New Shepard can achieve an altitude of 62 miles (100 km) above the earth’s surface, which, by any definition, qualifies as reaching space. But it is a suborbital rocket platform, meaning that it can neither produce enough velocity to surpass the earth’s atmosphere nor can it achieve orbital speed.

With space tourism in mind, New Shepard is not designed or engineered to achieve the altitude and speed required to orbit the earth. But there is no denying the fact that the 62-mile apex of New Shepard’s trek into space falls well short of orbital flight. What does it mean to reach orbit and why can’t New Shepard achieve it? The answers are below, so read on.
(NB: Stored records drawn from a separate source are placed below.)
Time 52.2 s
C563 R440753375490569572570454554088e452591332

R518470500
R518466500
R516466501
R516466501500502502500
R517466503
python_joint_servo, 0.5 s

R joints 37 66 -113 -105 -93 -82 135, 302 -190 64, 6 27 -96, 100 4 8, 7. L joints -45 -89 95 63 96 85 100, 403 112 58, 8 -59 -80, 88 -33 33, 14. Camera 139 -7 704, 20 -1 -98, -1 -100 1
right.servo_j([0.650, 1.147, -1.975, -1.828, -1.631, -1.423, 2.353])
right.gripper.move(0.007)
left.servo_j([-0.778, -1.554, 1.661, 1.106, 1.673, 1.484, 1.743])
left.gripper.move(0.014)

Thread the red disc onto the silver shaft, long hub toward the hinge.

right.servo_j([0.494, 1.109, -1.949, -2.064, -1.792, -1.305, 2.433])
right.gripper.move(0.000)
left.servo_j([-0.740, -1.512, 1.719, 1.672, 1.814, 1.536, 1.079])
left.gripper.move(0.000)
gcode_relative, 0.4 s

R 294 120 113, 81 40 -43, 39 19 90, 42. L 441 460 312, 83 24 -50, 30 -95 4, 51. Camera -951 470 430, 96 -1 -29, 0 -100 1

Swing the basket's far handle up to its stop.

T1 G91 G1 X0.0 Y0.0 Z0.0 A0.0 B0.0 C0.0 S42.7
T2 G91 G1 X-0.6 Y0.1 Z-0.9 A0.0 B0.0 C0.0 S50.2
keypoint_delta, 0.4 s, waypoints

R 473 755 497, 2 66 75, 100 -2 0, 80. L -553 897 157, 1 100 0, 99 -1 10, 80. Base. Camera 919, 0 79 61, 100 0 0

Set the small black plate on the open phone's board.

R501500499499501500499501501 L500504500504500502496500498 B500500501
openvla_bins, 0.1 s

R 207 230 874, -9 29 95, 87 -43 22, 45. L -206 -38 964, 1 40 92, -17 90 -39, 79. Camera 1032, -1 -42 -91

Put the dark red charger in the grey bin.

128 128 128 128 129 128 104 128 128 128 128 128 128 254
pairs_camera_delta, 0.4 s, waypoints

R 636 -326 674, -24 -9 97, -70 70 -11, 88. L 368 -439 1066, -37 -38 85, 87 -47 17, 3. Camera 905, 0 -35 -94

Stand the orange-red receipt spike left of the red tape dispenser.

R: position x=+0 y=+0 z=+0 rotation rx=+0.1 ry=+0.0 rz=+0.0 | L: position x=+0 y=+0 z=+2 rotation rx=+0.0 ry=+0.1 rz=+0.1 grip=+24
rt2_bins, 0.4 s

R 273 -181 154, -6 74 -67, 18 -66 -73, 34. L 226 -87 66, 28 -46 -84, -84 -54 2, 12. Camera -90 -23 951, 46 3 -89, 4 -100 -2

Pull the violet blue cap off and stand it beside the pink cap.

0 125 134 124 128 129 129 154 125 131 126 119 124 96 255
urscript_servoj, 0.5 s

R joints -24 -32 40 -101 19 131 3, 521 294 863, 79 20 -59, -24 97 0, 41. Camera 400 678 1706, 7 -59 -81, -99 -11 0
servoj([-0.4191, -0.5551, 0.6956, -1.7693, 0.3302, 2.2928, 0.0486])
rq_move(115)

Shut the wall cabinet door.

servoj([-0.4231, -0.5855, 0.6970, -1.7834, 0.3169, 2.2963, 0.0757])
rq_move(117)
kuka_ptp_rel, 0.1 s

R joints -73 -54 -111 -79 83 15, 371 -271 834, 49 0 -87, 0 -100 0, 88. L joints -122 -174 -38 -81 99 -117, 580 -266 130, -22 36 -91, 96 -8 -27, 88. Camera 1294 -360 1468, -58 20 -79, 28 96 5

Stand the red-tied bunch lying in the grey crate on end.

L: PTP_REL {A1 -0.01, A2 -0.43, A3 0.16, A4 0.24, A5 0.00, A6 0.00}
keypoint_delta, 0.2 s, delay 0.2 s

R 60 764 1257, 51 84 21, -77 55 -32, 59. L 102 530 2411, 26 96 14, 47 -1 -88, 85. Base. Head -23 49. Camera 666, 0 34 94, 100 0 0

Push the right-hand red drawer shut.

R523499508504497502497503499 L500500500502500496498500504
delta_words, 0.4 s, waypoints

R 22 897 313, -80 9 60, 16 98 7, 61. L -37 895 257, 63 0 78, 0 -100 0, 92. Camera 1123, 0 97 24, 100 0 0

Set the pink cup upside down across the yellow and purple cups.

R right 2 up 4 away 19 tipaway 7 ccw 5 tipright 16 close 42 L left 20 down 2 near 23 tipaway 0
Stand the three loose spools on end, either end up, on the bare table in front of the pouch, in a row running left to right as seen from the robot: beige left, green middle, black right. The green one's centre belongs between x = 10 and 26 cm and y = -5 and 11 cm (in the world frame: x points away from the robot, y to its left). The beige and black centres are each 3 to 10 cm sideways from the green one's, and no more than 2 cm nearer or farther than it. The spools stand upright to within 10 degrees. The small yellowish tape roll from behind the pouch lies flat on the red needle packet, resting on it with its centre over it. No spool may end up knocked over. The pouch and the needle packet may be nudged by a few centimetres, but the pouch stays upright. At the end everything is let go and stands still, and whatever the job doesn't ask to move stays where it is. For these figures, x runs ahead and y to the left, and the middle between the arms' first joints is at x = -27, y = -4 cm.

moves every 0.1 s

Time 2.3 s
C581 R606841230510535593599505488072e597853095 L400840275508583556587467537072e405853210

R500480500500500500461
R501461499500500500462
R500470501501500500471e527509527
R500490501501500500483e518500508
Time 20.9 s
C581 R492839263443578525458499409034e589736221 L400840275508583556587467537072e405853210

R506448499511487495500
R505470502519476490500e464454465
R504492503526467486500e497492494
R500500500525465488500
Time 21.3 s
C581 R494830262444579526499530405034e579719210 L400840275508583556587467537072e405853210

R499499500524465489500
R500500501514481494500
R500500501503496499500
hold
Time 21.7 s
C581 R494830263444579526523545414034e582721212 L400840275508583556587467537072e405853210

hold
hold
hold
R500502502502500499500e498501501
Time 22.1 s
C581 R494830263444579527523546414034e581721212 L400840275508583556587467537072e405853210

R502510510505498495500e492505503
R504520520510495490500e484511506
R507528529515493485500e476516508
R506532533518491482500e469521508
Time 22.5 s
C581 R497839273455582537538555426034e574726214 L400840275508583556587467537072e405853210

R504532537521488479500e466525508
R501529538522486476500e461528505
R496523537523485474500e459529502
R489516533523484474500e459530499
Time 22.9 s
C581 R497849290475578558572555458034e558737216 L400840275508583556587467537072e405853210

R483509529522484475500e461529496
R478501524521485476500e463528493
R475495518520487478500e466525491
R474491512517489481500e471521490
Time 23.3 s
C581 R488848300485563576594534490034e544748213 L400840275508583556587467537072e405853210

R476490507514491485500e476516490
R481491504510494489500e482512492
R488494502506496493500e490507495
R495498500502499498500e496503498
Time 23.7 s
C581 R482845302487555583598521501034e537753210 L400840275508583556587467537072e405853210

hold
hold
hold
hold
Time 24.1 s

Can New Shepard Reach Orbit

According to Blue Origin’s website, New Shepard is a revolutionary “reusable suborbital rocket system” that will be used to transport passengers and payloads past the imaginary, but also undeniably significant, line that demarcates the realm of space. 

With the primary objective of establishing space tourism as a sustainable revenue stream for Blue Origin, the New Shepard rocket program does not shy away from its vehicle’s limitations; rather, it touts the unique aspects, including a few precious moments of weightlessness while peering down at the earth’s curvature, that transforms the 11-minute journey into the experience of a lifetime.

But surpassing the Kármán Line is still only half of the necessary altitude and the velocity required to reach 62 miles above the earth’s surface pales in comparison to the minimum speed a space vehicle needs to achieve in order to orbit the planet.

What Does Reaching Orbit Mean?

When one considers what it means for an object to reach orbit, visions of satellites and the International Space Station encircling the earth come to mind. But there are specific criteria involved and they go far beyond simply going up really, really high. The other part of that equation is going really, really fast and that requires an almost unfathomable amount of thrust. 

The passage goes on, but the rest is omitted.